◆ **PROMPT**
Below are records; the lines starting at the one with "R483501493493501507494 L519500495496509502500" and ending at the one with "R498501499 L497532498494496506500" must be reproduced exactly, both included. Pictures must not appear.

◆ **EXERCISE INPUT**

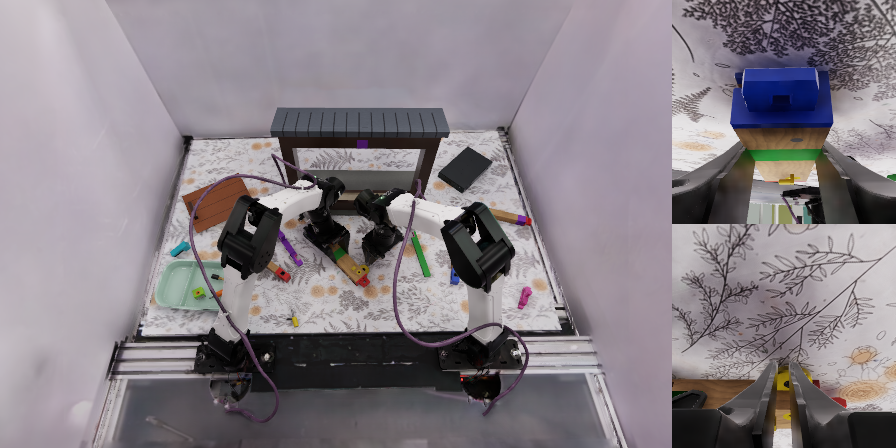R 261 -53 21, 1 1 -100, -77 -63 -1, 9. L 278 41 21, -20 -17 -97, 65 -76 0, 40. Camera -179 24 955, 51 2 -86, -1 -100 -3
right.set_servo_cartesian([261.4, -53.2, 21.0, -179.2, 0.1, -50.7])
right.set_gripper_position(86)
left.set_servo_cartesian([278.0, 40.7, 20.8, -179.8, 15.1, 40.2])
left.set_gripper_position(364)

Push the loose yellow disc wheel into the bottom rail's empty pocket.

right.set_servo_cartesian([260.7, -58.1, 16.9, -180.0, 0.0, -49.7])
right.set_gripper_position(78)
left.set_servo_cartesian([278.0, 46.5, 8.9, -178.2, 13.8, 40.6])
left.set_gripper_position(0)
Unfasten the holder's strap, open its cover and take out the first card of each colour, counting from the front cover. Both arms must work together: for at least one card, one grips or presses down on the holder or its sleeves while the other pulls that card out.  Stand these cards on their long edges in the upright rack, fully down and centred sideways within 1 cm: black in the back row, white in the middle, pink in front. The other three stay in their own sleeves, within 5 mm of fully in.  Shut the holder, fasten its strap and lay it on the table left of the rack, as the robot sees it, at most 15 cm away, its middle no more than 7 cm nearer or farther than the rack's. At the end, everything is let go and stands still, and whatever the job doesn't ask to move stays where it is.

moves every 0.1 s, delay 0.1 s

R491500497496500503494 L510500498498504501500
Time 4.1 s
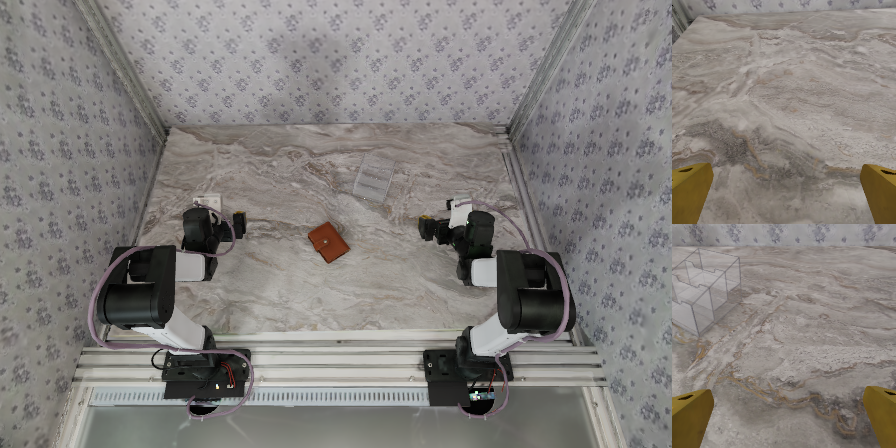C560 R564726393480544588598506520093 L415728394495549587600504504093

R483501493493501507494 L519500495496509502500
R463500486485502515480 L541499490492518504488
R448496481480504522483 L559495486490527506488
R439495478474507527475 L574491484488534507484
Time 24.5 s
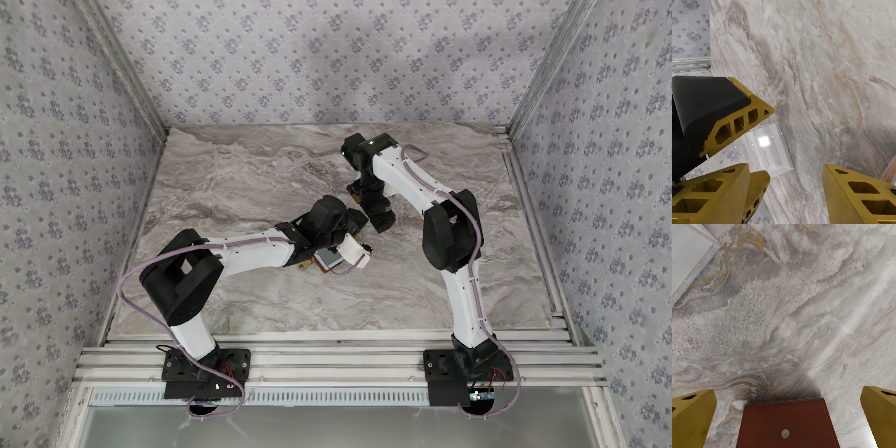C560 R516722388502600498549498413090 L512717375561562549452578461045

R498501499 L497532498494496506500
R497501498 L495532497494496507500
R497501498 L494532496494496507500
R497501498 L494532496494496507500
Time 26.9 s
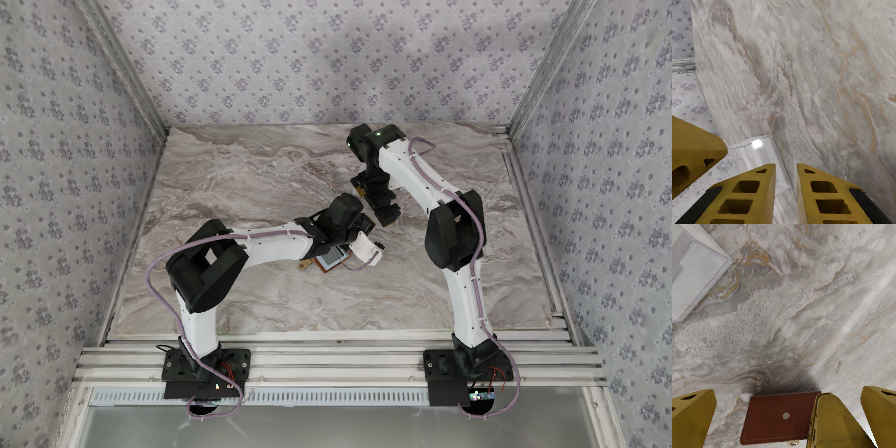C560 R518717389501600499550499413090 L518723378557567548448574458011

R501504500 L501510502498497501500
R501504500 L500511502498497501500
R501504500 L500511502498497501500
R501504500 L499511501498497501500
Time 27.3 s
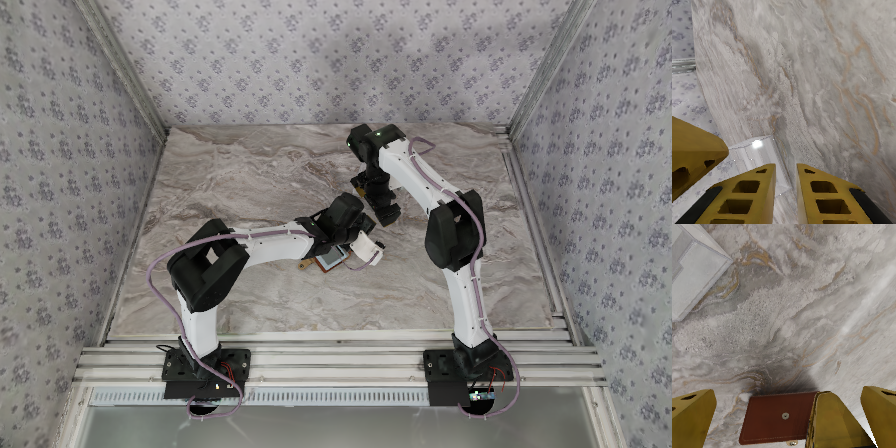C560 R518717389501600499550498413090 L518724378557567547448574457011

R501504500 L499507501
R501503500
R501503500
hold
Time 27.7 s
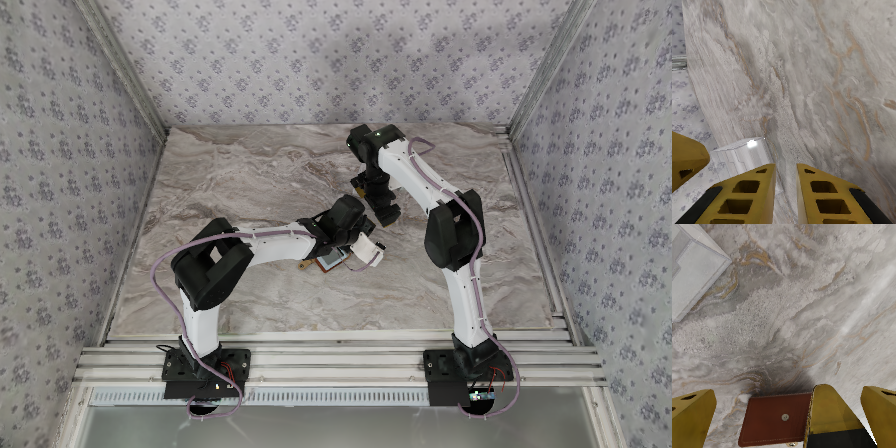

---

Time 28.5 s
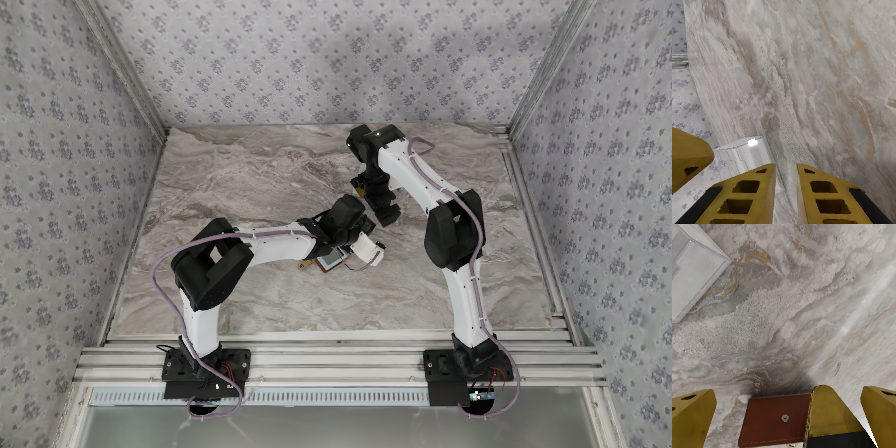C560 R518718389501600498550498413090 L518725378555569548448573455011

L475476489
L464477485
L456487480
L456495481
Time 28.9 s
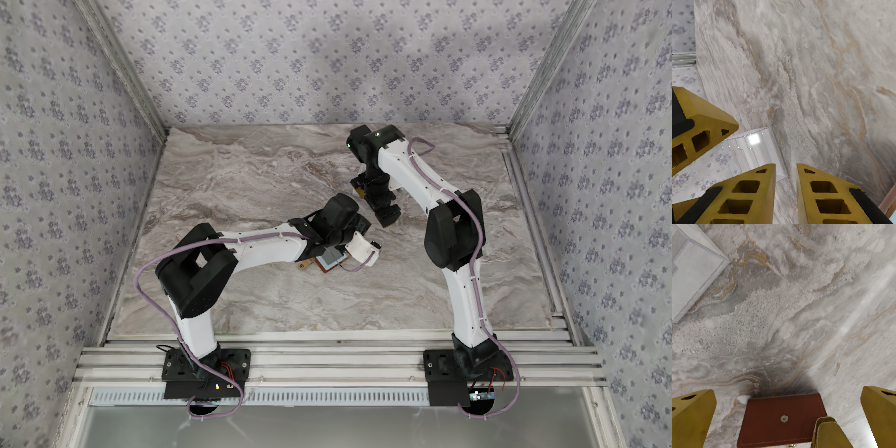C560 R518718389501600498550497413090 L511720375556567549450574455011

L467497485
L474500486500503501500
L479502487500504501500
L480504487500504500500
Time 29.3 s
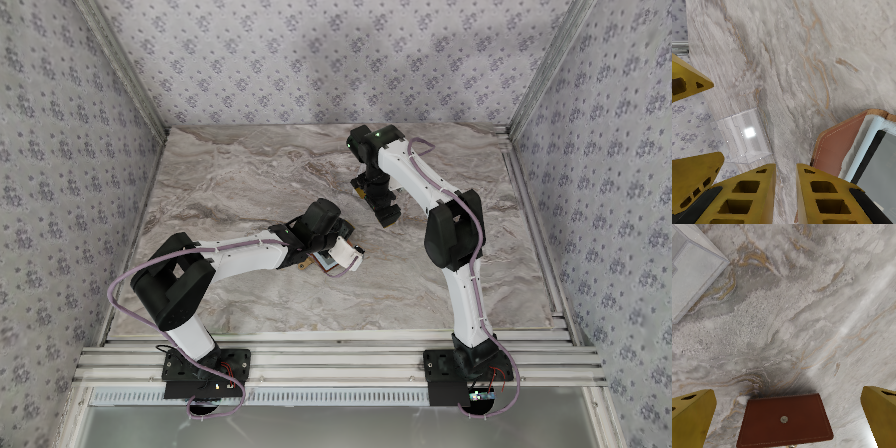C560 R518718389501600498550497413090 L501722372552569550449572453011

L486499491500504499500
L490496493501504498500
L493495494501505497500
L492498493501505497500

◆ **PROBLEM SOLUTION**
R483501493493501507494 L519500495496509502500
R463500486485502515480 L541499490492518504488
R448496481480504522483 L559495486490527506488
R439495478474507527475 L574491484488534507484
Time 24.5 s
C560 R516722388502600498549498413090 L512717375561562549452578461045

R498501499 L497532498494496506500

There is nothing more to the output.